Familiar roads that I’d not ridden before, Thompson’s Gorge was looming as we turned into the wind. Pleased to see any gates open as the course turned towards the gorge, knowing full well that there’d be many to open. With the steep climb to come, it was snack time and Guy appeared. Up we went, with the headwind strong I soon opted for the pushing option – not too disappointed to not be riding a climb I usually manage, I was happy to be saving energy. Guy dominated the climb, but with all the gates – I wasn’t too far behind. It’s a spectacular gorge and I’ve always enjoyed riding through, although it’s never easy – which is probably part of the appeal.

Things flattened out and I was soon back on the bike as we dropped to the creek and traced it upstream. The climbing begins in earnest again after an old stone hut; at least off the bike pushing, I couldn’t be blown off my bike – which I certainly would have been as the wind was far stronger than two years ago (and that knocked me off my bike).

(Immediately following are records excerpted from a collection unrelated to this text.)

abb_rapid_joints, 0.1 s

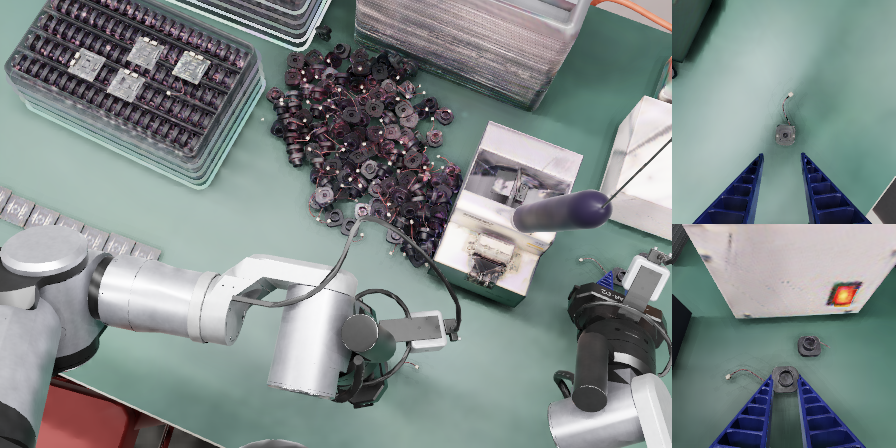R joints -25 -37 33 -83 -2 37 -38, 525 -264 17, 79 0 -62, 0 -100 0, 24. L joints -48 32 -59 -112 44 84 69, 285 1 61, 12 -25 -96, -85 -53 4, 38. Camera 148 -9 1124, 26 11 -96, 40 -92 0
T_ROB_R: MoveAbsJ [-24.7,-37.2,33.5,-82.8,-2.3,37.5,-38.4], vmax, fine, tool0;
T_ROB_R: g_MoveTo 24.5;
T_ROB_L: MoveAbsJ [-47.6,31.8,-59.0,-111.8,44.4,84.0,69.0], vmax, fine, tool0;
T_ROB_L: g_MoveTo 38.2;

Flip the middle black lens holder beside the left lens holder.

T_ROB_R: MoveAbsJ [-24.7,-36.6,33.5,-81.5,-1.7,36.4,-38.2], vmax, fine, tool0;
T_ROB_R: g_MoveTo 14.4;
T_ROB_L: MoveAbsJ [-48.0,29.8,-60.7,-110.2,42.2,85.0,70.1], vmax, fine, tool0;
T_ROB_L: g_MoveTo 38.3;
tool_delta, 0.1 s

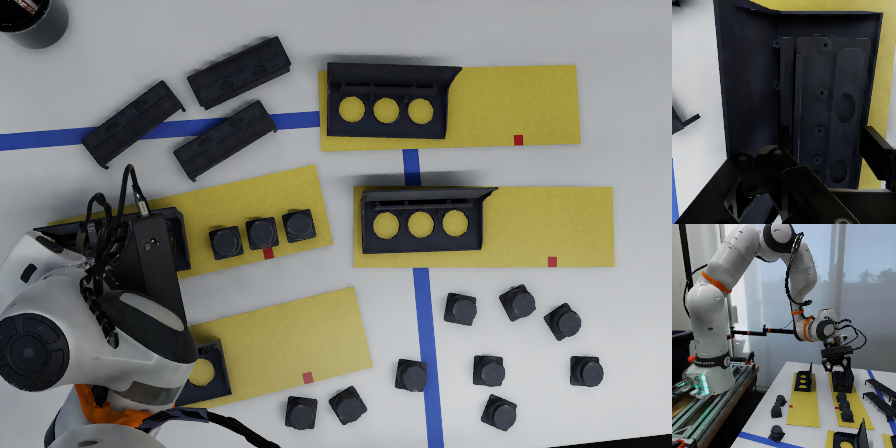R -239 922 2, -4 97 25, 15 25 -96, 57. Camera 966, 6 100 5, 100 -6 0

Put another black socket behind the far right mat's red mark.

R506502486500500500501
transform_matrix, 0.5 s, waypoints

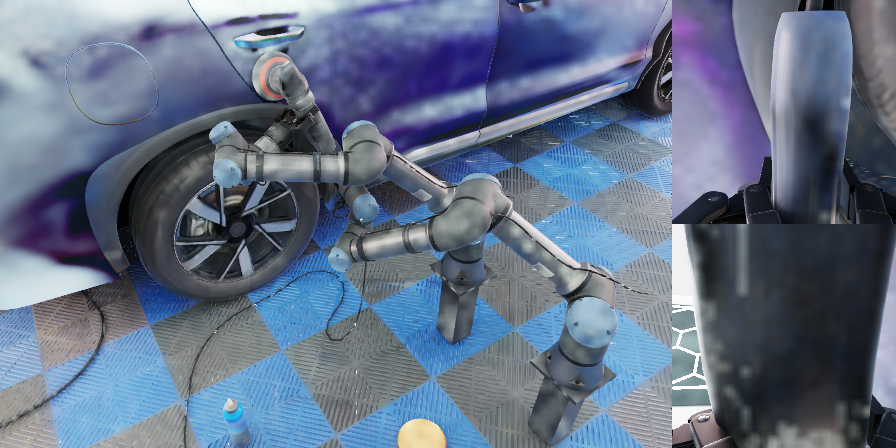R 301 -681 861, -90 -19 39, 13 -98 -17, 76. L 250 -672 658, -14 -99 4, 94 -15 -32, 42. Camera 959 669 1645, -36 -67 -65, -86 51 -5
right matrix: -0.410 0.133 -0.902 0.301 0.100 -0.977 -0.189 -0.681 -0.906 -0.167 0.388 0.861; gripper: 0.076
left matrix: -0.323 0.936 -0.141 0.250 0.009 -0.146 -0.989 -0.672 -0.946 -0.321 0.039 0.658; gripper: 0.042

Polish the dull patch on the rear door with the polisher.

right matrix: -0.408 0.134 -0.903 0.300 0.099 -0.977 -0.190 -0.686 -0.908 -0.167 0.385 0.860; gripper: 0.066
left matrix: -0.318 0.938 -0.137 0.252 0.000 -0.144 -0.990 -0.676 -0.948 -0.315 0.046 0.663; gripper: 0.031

Over the saddle and following the contour for a bit, there was the usual snap across the valley north towards the confluence of the Clutha and Lindis rivers before the rollicking gravel descent began.

Down on the flats, we battled the wind through Ardgour towards Tarras. Approaching 150 km and ten hours of riding for the day, I was most amenable to Guy’s plan to find a nice campsite out of the wind (especially after the previous night!) and not sleep near the highway. Trees beside the Lindis obliged and we were making camp after a good, but tough in parts, day at the civilised hour of eight o’clock. I could get used to this. Camp made, I kept an eye on the road for others and soon there was a strangely large gathering of windswept bikepackers on a nondescript bridge as dusk crept closer; our camping cohort only growing by one as others pressed on into the wind.